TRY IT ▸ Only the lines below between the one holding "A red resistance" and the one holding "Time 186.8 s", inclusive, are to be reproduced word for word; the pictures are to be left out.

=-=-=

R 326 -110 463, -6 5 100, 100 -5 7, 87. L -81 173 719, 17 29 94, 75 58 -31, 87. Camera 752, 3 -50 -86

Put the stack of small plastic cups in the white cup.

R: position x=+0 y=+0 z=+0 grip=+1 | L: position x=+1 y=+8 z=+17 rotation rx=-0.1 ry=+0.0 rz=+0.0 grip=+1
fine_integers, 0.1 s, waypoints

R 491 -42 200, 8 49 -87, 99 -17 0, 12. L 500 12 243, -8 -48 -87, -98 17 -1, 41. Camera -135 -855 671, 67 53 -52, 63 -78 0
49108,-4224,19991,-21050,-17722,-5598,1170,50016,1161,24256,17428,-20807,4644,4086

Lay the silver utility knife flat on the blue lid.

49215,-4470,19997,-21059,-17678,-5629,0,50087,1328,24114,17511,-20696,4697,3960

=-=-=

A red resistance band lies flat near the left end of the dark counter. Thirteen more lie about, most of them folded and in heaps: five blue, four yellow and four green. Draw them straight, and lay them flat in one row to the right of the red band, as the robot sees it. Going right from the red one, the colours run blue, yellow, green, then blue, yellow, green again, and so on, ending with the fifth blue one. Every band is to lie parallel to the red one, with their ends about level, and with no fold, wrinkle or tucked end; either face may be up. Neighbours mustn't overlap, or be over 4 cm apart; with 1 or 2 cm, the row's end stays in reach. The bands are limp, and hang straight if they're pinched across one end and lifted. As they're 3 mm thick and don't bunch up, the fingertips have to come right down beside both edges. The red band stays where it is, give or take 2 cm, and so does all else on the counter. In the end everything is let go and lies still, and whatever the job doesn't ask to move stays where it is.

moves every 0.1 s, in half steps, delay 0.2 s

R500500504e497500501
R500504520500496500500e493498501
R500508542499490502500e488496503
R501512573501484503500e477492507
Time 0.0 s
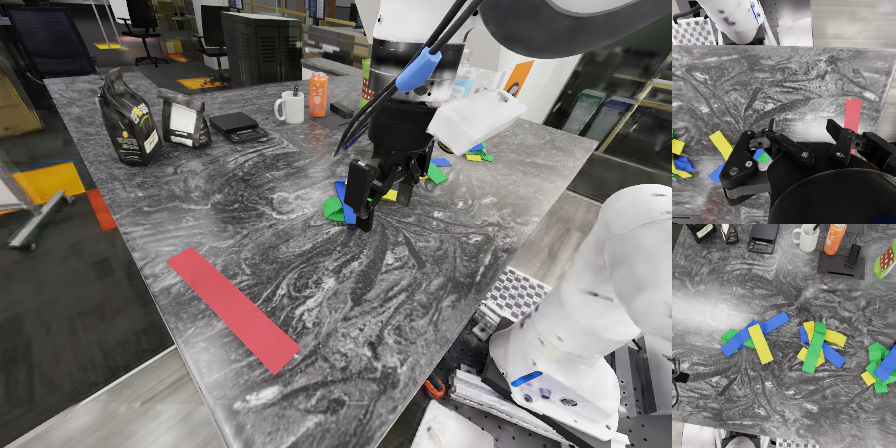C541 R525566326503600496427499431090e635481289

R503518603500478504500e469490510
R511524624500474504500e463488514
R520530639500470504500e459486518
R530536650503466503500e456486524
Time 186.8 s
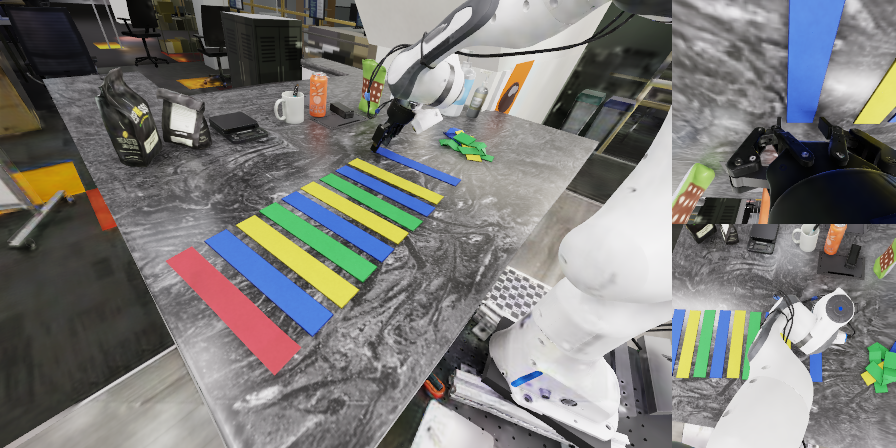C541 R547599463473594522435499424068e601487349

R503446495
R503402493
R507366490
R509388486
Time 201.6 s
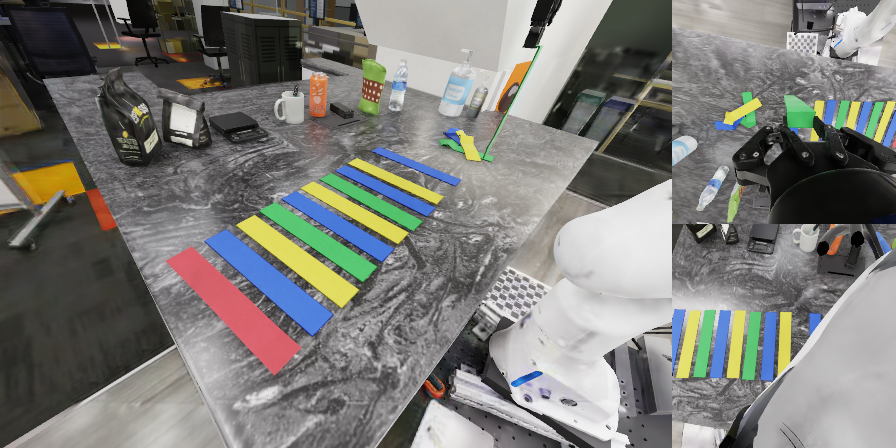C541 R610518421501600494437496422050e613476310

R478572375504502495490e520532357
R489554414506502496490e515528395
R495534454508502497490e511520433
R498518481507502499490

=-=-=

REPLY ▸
A red resistance band lies flat near the left end of the dark counter. Thirteen more lie about, most of them folded and in heaps: five blue, four yellow and four green. Draw them straight, and lay them flat in one row to the right of the red band, as the robot sees it. Going right from the red one, the colours run blue, yellow, green, then blue, yellow, green again, and so on, ending with the fifth blue one. Every band is to lie parallel to the red one, with their ends about level, and with no fold, wrinkle or tucked end; either face may be up. Neighbours mustn't overlap, or be over 4 cm apart; with 1 or 2 cm, the row's end stays in reach. The bands are limp, and hang straight if they're pinched across one end and lifted. As they're 3 mm thick and don't bunch up, the fingertips have to come right down beside both edges. The red band stays where it is, give or take 2 cm, and so does all else on the counter. In the end everything is let go and lies still, and whatever the job doesn't ask to move stays where it is.

moves every 0.1 s, in half steps, delay 0.2 s

R500500504e497500501
R500504520500496500500e493498501
R500508542499490502500e488496503
R501512573501484503500e477492507
Time 0.0 s
C541 R525566326503600496427499431090e635481289

R503518603500478504500e469490510
R511524624500474504500e463488514
R520530639500470504500e459486518
R530536650503466503500e456486524
Time 186.8 s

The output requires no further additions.